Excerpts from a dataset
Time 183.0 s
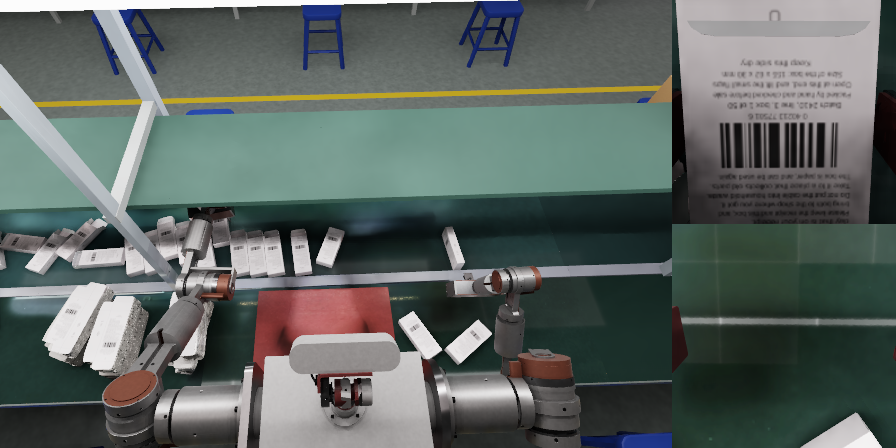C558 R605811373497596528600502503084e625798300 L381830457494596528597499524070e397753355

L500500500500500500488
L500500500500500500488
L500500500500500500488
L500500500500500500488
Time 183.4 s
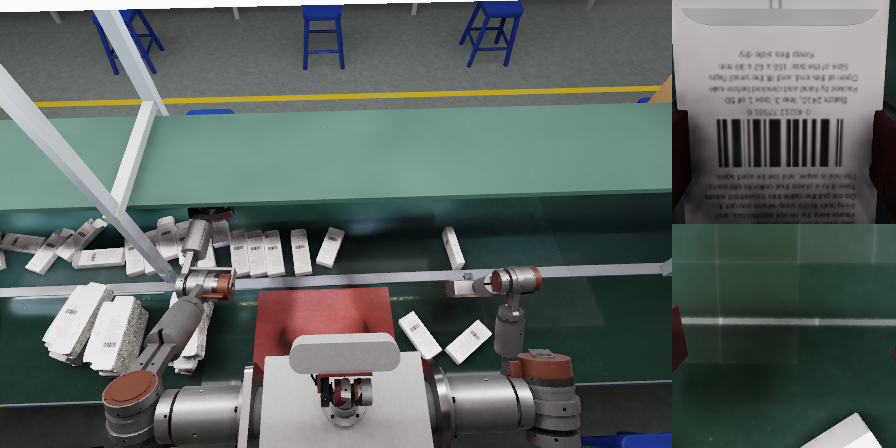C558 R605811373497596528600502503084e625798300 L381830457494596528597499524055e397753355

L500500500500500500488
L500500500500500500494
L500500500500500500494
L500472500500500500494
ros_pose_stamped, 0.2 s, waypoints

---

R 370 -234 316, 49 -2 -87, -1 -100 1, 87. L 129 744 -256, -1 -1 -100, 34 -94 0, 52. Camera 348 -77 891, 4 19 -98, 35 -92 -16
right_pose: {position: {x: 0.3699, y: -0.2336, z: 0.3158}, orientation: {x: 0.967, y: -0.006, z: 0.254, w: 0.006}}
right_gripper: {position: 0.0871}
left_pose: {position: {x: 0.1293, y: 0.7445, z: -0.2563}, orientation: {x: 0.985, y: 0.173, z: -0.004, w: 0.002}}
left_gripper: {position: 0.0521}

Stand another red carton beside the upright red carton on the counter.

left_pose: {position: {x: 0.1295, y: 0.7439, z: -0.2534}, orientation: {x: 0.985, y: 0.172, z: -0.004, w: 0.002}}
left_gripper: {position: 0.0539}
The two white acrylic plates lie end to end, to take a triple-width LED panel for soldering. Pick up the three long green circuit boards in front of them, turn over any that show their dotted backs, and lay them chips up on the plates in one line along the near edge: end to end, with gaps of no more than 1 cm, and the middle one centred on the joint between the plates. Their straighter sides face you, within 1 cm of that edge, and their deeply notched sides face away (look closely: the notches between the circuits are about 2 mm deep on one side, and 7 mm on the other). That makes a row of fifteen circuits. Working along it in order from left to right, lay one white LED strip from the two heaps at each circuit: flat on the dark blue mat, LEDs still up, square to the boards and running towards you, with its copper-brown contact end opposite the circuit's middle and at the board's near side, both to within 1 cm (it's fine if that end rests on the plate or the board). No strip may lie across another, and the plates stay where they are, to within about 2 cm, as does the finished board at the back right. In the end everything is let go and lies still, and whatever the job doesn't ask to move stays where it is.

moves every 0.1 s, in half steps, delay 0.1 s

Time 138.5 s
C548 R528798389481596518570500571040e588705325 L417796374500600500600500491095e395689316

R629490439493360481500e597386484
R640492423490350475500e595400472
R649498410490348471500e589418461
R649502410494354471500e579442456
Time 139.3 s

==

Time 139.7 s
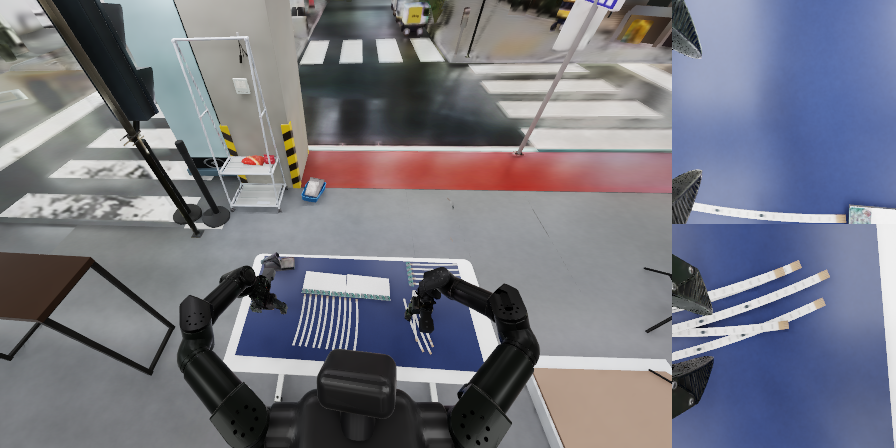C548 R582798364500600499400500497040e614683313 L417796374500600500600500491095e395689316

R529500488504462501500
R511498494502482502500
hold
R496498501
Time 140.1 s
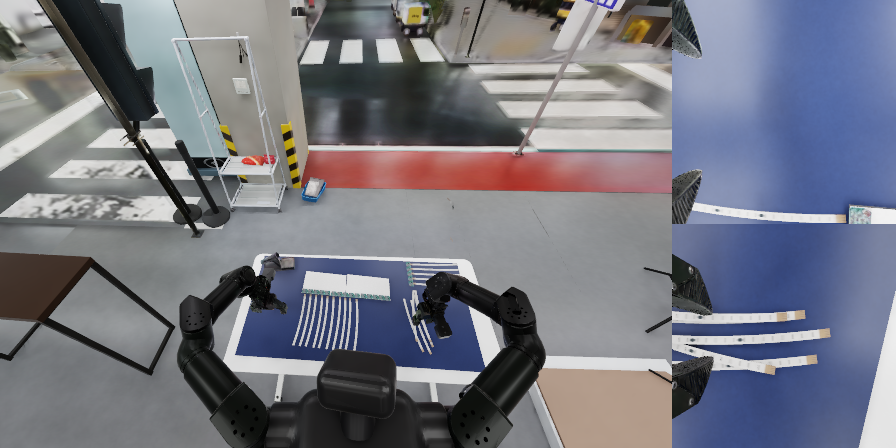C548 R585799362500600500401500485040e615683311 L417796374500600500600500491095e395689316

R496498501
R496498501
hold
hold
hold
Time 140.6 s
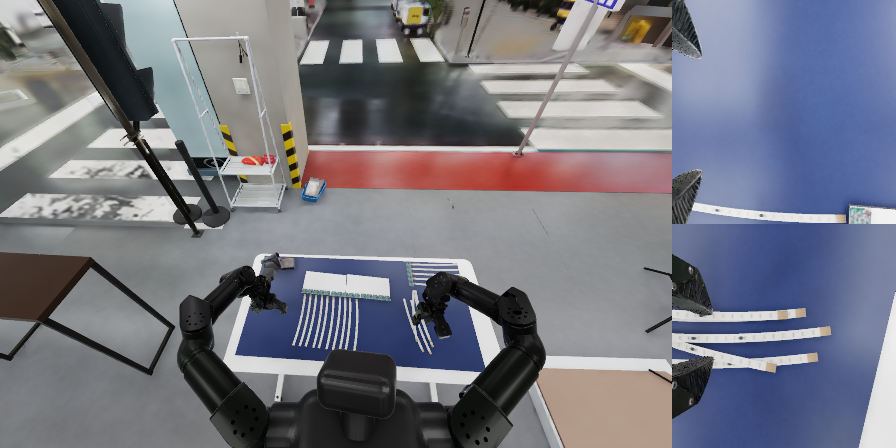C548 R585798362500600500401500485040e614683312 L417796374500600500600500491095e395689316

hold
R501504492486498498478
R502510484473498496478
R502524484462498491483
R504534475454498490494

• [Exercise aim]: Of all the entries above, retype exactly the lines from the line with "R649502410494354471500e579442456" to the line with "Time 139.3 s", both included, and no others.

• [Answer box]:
R649502410494354471500e579442456
Time 139.3 s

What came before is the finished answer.